April woes just memory to Eichhorn


June 19, 1994|By Roch Eric Kubatko | Roch Eric Kubatko,Sun Staff Writer

The season wasn't even a month old and he had thrown just eight innings, but Mark Eichhorn already had begun taking on the look of one of baseball's more unsavory beasts, the free-agent bust.

Some Orioles fans were saying as much. And he wasn't doing much to discourage such talk, no matter how premature.

Signed away from the Toronto Blue Jays in December, his 7.56 ERA on May 1 looked as unusual as his sidearm delivery. He was throwing strikes, but they weren't good strikes. And he was getting hit.
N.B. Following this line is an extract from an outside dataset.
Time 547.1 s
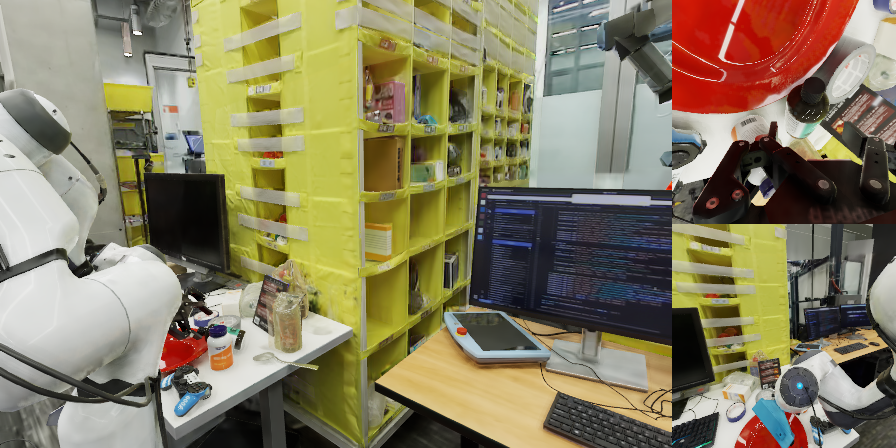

Eichhorn's problems stemmed "a little bit from mechanics and a little bit from approach," said pitching coach Dick Bosman. "I don't think he was as aggressive as he needed to be, especially early in the count. He was trying to hit the corners too much, rather than letting his natural stuff get people out."

Some extra work in the bullpen before games and an extended outing in Milwaukee four weeks ago have made the memory of those early troubles practically disappear.

In fact, before last night, he may have been in the finest groove of his pro career, and that includes his first full season in the majors with Toronto in 1986, when he won 14 games, saved 10, and posted a 1.72 ERA.

He was summoned into last night's game with none out in the seventh after a two-run homer by Minnesota's Pedro Munoz had cut the Orioles lead to 5-4.

He retired Dave McCarty on a pop-up and struck out the next two batters, but surrendered three straight hits and two runs in the eighth, ending his scoreless streak at 22 innings. Those were the first runs off Eichhorn in 16 appearances.

A minor glitch in what has been a dramatic turnabout.

His ERA is down to 2.67. Only three of 16 inherited runners had scored during the streak.

His delivery sets him apart from most, but Bosman said, "He's really no different than any other pitcher. He's got to be consistent with his mechanics, he's got to be able to get ahead in the count. He throws three pitches [fastball, curve, changeup] and he's got to be able to get those three pitches over the plate."

And with the proper movement. Otherwise, it's April all over again.

"I was wild in the strike zone. I was throwing strikes, but they weren't quality ones," Eichhorn said.

That began to change May 24 in Milwaukee, when he relieved Fernandez and pitched 4 1/3 scoreless innings for his first Orioles win.

"The further I went along, the more idea I had of what I was throwing," he said.

Eichhorn threw in the bullpen for about five minutes while the Orioles took batting practice last night, something he did on a regular basis during his slump. Bosman calls it "a maintenance thing."

Eichhorn is a pitcher who needs work. He appeared in 69 games in 1986 and 89 the next year. He got into 60 games with the California Angels in 1990, racking up a career-high 13 saves, and made 70 appearances the next year, when his ERA was 1.98.

That's why he didn't worry early this year. "It was just a question of getting enough innings under my belt," he said.

And what about the scoreless streak, which he believes was the longest of his career?

"It isn't something I'm thinking about all the time," he said. "The simpler you make things, the better. You go a hitter at a time and not worry about what you did yesterday."

And, most of all, you forget about April.